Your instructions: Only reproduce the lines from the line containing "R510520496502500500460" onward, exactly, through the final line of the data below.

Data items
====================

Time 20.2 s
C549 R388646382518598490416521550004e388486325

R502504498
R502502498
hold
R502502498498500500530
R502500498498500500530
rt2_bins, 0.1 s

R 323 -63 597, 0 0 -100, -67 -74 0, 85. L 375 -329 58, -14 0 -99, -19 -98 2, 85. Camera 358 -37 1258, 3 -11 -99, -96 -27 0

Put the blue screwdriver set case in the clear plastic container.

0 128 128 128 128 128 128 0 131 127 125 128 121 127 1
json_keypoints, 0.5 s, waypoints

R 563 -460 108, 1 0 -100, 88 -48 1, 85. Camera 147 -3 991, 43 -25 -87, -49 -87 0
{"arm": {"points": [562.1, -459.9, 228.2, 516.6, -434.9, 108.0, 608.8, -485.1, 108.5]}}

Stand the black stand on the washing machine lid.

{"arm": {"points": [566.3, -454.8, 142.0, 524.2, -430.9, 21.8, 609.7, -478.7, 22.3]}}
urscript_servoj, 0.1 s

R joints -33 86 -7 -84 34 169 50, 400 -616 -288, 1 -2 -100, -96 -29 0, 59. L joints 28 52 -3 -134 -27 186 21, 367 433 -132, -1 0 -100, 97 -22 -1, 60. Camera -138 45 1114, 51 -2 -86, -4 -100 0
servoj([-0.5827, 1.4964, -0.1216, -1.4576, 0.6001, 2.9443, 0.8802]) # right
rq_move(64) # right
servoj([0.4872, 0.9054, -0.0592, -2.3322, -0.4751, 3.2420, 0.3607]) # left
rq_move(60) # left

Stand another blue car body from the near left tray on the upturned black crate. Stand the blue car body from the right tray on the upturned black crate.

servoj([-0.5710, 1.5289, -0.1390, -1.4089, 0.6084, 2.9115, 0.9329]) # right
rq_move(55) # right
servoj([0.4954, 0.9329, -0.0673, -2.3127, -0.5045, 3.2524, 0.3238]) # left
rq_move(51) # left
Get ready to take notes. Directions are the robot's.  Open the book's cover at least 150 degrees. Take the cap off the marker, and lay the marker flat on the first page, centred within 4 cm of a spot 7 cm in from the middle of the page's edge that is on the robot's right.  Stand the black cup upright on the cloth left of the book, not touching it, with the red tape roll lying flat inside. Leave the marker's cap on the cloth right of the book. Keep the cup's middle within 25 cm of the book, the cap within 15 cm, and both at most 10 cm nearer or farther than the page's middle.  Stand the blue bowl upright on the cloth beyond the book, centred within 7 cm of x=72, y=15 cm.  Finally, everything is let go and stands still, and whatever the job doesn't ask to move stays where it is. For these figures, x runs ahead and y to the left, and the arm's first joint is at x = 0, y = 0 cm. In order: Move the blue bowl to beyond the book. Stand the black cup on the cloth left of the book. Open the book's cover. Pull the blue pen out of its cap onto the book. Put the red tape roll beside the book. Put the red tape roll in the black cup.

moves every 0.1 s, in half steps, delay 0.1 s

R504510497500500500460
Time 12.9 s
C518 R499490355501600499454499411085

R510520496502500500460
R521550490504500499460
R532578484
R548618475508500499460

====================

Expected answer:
R510520496502500500460
R521550490504500499460
R532578484
R548618475508500499460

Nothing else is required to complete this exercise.